I’m so lost in that colorless void of anger that I can’t figure out why he isn’t explaining himself. I’m just thoughtless rage, making the next move, and the next, until I blink, and suddenly, Griffin is on the floor and I’m straddling him, about to swing my fists.

It all comes crashing back to me a second before footsteps pounding down the stairs grab my attention. I drop my arm, instantly sick with guilt that I attacked Griffin, but I don’t have time to do shit about it. Asher jumps off the third step, yelling at me to get off of Griffin. He doesn’t give me the chance, though. He keeps coming at me, tackling me off of our friend and laying me flat on the hardwood.
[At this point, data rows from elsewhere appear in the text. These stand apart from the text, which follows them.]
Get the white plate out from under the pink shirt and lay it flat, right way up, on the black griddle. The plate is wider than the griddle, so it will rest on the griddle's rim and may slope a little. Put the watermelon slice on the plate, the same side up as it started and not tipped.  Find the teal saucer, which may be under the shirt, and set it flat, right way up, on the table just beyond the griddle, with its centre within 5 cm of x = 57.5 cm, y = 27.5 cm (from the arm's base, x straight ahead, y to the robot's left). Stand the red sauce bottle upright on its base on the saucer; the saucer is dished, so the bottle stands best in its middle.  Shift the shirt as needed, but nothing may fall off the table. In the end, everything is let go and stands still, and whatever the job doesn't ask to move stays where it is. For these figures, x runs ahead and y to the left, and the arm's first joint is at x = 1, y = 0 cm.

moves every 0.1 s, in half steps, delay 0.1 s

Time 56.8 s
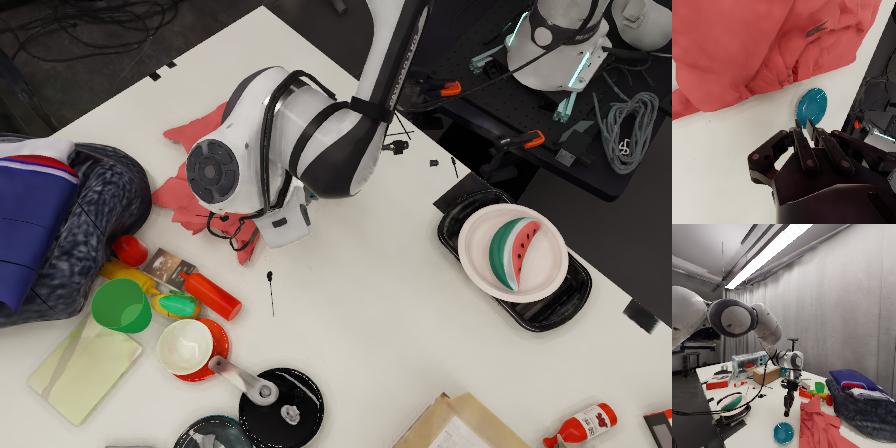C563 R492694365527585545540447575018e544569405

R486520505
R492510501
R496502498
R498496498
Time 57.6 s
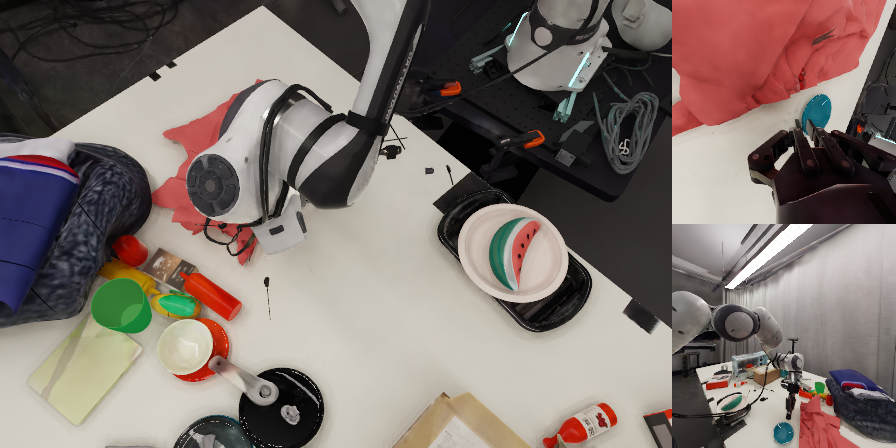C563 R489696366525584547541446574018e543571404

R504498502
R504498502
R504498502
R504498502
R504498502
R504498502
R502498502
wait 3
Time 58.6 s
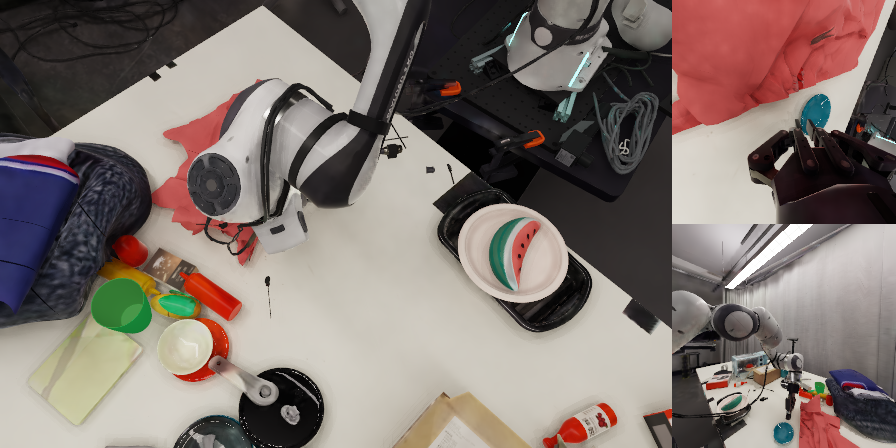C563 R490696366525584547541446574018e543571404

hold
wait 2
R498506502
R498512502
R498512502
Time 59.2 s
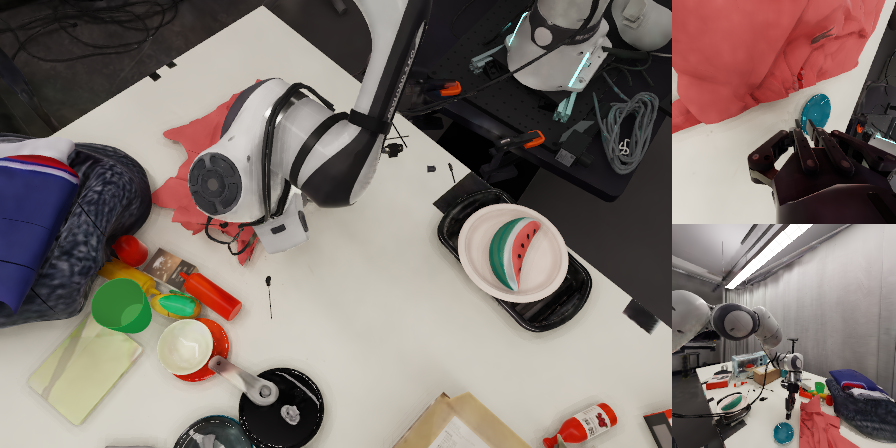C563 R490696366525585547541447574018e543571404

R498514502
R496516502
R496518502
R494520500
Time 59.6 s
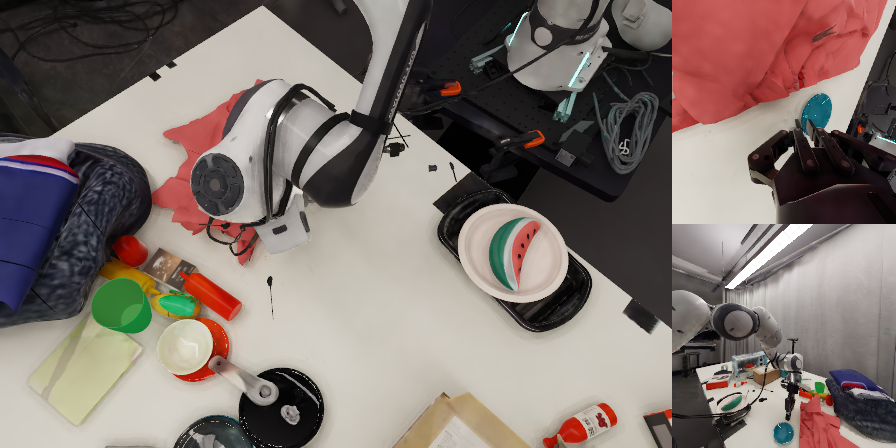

“I’m good, I’m good, stop!” I rush out, holding my hands out in defense when Asher looks about ready to pummel me.

He doesn’t stop. Shocker.

A swift punch to my jaw snaps my head back and my skull cracks against the floor. I hiss in a breath, steeling myself for the next blow, but it never comes.

Asher is heaving in harsh breaths, staring down at me like he’d love nothing more than to continue until I’m unconscious. “Griff, you alright?” he asks roughly, holding my gaze for an agonizing moment before finally dragging his eyes up to Griffin.

I imagine he nods or does something else to give the all clear, but I don’t dare take my eyes from Asher to see it. When he looks back down at me, he narrows his gaze and rakes his teeth over his lip. “This is the only warning you’ll get, Creed. You may be family, but if you ever do shit like that again, I will personally see to your destruction,” he vows, voice dark and deadly.

I have to swallow several times before I can get my tongue unglued from the roof of my mouth. Nodding, I mutter, “Fair... I-I’m sorry. I wasn’t—“ I don’t know how to finish that statement. I wasn’t thinking? I wasn’t in my right mind? I wasn’t me?